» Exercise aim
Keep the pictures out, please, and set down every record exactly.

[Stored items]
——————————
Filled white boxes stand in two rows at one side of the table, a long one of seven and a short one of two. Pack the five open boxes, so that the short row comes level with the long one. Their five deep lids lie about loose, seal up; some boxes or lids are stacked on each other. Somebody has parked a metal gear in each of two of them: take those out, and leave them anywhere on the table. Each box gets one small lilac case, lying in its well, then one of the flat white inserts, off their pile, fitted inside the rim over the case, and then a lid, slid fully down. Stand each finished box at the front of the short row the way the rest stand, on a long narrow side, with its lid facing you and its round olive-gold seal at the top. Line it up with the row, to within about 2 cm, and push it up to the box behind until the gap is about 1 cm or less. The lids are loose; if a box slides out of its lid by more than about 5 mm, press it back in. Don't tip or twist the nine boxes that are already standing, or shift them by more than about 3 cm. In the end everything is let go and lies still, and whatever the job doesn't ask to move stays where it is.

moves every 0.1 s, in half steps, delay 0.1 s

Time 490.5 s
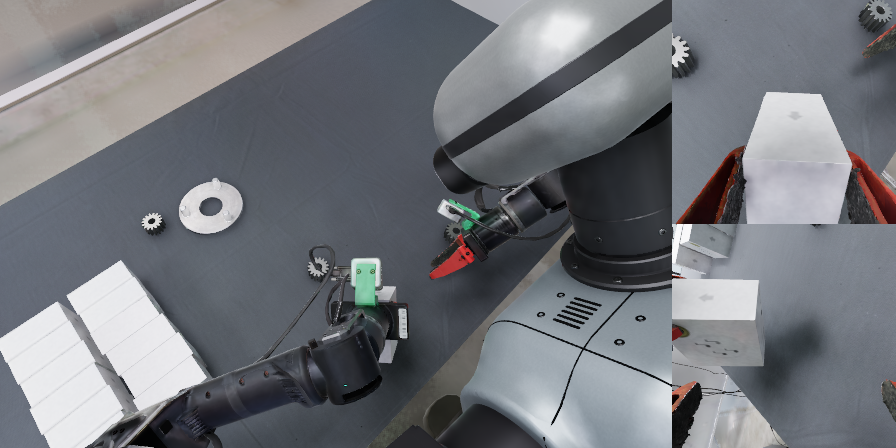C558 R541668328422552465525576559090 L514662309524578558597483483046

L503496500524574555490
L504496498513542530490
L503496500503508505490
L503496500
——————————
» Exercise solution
Filled white boxes stand in two rows at one side of the table, a long one of seven and a short one of two. Pack the five open boxes, so that the short row comes level with the long one. Their five deep lids lie about loose, seal up; some boxes or lids are stacked on each other. Somebody has parked a metal gear in each of two of them: take those out, and leave them anywhere on the table. Each box gets one small lilac case, lying in its well, then one of the flat white inserts, off their pile, fitted inside the rim over the case, and then a lid, slid fully down. Stand each finished box at the front of the short row the way the rest stand, on a long narrow side, with its lid facing you and its round olive-gold seal at the top. Line it up with the row, to within about 2 cm, and push it up to the box behind until the gap is about 1 cm or less. The lids are loose; if a box slides out of its lid by more than about 5 mm, press it back in. Don't tip or twist the nine boxes that are already standing, or shift them by more than about 3 cm. In the end everything is let go and lies still, and whatever the job doesn't ask to move stays where it is.

moves every 0.1 s, in half steps, delay 0.1 s

Time 490.5 s
C558 R541668328422552465525576559090 L514662309524578558597483483046

L503496500524574555490
L504496498513542530490
L503496500503508505490
L503496500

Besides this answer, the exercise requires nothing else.